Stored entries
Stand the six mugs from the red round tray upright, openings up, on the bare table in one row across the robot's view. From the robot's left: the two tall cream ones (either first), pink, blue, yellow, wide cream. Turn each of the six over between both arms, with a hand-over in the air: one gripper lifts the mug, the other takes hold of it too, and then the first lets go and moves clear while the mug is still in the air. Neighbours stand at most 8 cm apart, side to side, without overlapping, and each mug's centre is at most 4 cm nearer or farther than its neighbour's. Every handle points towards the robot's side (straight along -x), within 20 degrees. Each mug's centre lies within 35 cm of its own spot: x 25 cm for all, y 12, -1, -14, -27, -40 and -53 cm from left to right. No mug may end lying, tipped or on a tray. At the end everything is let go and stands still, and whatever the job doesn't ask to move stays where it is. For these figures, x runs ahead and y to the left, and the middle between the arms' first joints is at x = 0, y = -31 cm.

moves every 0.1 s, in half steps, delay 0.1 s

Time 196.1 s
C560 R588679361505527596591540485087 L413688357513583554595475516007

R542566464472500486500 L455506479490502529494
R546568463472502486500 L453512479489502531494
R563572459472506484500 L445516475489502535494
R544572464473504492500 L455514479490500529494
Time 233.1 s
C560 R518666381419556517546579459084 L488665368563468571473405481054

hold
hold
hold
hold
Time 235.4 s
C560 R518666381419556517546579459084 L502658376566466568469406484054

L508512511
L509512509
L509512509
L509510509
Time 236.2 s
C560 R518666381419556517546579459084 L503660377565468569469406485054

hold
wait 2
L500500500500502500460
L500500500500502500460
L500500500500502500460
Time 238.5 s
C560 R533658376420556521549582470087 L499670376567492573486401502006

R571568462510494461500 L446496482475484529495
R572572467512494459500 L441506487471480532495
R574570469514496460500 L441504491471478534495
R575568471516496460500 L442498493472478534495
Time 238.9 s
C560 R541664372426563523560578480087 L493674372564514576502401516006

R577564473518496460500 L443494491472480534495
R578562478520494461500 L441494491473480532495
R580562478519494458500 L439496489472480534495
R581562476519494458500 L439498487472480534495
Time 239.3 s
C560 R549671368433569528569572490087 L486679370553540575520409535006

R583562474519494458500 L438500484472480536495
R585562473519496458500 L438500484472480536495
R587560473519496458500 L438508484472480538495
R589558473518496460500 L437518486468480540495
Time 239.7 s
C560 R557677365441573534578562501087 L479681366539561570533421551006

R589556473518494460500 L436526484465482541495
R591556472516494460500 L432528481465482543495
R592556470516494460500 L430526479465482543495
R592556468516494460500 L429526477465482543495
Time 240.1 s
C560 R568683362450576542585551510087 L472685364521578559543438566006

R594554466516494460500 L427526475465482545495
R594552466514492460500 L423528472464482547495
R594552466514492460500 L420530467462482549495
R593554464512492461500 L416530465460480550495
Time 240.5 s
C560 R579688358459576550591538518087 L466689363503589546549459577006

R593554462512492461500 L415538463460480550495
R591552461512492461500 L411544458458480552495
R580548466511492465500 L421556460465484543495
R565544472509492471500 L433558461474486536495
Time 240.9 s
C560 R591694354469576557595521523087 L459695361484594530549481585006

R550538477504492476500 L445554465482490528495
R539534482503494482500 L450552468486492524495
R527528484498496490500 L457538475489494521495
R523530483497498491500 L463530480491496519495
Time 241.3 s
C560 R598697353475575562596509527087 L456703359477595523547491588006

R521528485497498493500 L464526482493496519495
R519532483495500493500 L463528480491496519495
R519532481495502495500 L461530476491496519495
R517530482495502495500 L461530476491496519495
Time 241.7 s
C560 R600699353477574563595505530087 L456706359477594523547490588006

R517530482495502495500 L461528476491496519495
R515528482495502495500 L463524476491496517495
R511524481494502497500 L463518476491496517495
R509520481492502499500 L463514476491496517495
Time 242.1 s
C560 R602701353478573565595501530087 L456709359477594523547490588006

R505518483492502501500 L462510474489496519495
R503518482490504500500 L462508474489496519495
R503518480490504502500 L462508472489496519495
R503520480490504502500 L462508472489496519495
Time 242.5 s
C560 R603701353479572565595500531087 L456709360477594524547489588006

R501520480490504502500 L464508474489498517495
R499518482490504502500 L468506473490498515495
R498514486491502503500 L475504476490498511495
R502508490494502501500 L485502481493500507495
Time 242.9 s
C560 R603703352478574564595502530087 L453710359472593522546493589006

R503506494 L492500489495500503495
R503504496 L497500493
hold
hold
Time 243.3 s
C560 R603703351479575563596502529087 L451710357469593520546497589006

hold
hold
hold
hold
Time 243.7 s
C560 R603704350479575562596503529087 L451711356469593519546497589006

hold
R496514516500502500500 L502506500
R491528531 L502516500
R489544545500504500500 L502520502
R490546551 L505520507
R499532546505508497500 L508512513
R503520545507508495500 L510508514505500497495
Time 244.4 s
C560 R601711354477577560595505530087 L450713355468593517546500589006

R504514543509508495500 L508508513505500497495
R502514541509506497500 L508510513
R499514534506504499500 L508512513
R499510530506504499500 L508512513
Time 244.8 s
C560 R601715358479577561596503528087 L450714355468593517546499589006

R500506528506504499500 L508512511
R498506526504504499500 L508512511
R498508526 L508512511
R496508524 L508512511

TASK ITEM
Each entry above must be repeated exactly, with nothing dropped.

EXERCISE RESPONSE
Stand the six mugs from the red round tray upright, openings up, on the bare table in one row across the robot's view. From the robot's left: the two tall cream ones (either first), pink, blue, yellow, wide cream. Turn each of the six over between both arms, with a hand-over in the air: one gripper lifts the mug, the other takes hold of it too, and then the first lets go and moves clear while the mug is still in the air. Neighbours stand at most 8 cm apart, side to side, without overlapping, and each mug's centre is at most 4 cm nearer or farther than its neighbour's. Every handle points towards the robot's side (straight along -x), within 20 degrees. Each mug's centre lies within 35 cm of its own spot: x 25 cm for all, y 12, -1, -14, -27, -40 and -53 cm from left to right. No mug may end lying, tipped or on a tray. At the end everything is let go and stands still, and whatever the job doesn't ask to move stays where it is. For these figures, x runs ahead and y to the left, and the middle between the arms' first joints is at x = 0, y = -31 cm.

moves every 0.1 s, in half steps, delay 0.1 s

Time 196.1 s
C560 R588679361505527596591540485087 L413688357513583554595475516007

R542566464472500486500 L455506479490502529494
R546568463472502486500 L453512479489502531494
R563572459472506484500 L445516475489502535494
R544572464473504492500 L455514479490500529494
Time 233.1 s
C560 R518666381419556517546579459084 L488665368563468571473405481054

hold
hold
hold
hold
Time 235.4 s
C560 R518666381419556517546579459084 L502658376566466568469406484054

L508512511
L509512509
L509512509
L509510509
Time 236.2 s
C560 R518666381419556517546579459084 L503660377565468569469406485054

hold
wait 2
L500500500500502500460
L500500500500502500460
L500500500500502500460
Time 238.5 s
C560 R533658376420556521549582470087 L499670376567492573486401502006

R571568462510494461500 L446496482475484529495
R572572467512494459500 L441506487471480532495
R574570469514496460500 L441504491471478534495
R575568471516496460500 L442498493472478534495
Time 238.9 s
C560 R541664372426563523560578480087 L493674372564514576502401516006

R577564473518496460500 L443494491472480534495
R578562478520494461500 L441494491473480532495
R580562478519494458500 L439496489472480534495
R581562476519494458500 L439498487472480534495
Time 239.3 s
C560 R549671368433569528569572490087 L486679370553540575520409535006

R583562474519494458500 L438500484472480536495
R585562473519496458500 L438500484472480536495
R587560473519496458500 L438508484472480538495
R589558473518496460500 L437518486468480540495
Time 239.7 s
C560 R557677365441573534578562501087 L479681366539561570533421551006

R589556473518494460500 L436526484465482541495
R591556472516494460500 L432528481465482543495
R592556470516494460500 L430526479465482543495
R592556468516494460500 L429526477465482543495
Time 240.1 s
C560 R568683362450576542585551510087 L472685364521578559543438566006

R594554466516494460500 L427526475465482545495
R594552466514492460500 L423528472464482547495
R594552466514492460500 L420530467462482549495
R593554464512492461500 L416530465460480550495
Time 240.5 s
C560 R579688358459576550591538518087 L466689363503589546549459577006

R593554462512492461500 L415538463460480550495
R591552461512492461500 L411544458458480552495
R580548466511492465500 L421556460465484543495
R565544472509492471500 L433558461474486536495
Time 240.9 s
C560 R591694354469576557595521523087 L459695361484594530549481585006

R550538477504492476500 L445554465482490528495
R539534482503494482500 L450552468486492524495
R527528484498496490500 L457538475489494521495
R523530483497498491500 L463530480491496519495
Time 241.3 s
C560 R598697353475575562596509527087 L456703359477595523547491588006

R521528485497498493500 L464526482493496519495
R519532483495500493500 L463528480491496519495
R519532481495502495500 L461530476491496519495
R517530482495502495500 L461530476491496519495
Time 241.7 s
C560 R600699353477574563595505530087 L456706359477594523547490588006

R517530482495502495500 L461528476491496519495
R515528482495502495500 L463524476491496517495
R511524481494502497500 L463518476491496517495
R509520481492502499500 L463514476491496517495
Time 242.1 s
C560 R602701353478573565595501530087 L456709359477594523547490588006

R505518483492502501500 L462510474489496519495
R503518482490504500500 L462508474489496519495
R503518480490504502500 L462508472489496519495
R503520480490504502500 L462508472489496519495
Time 242.5 s
C560 R603701353479572565595500531087 L456709360477594524547489588006

R501520480490504502500 L464508474489498517495
R499518482490504502500 L468506473490498515495
R498514486491502503500 L475504476490498511495
R502508490494502501500 L485502481493500507495
Time 242.9 s
C560 R603703352478574564595502530087 L453710359472593522546493589006

R503506494 L492500489495500503495
R503504496 L497500493
hold
hold
Time 243.3 s
C560 R603703351479575563596502529087 L451710357469593520546497589006

hold
hold
hold
hold
Time 243.7 s
C560 R603704350479575562596503529087 L451711356469593519546497589006

hold
R496514516500502500500 L502506500
R491528531 L502516500
R489544545500504500500 L502520502
R490546551 L505520507
R499532546505508497500 L508512513
R503520545507508495500 L510508514505500497495
Time 244.4 s
C560 R601711354477577560595505530087 L450713355468593517546500589006

R504514543509508495500 L508508513505500497495
R502514541509506497500 L508510513
R499514534506504499500 L508512513
R499510530506504499500 L508512513
Time 244.8 s
C560 R601715358479577561596503528087 L450714355468593517546499589006

R500506528506504499500 L508512511
R498506526504504499500 L508512511
R498508526 L508512511
R496508524 L508512511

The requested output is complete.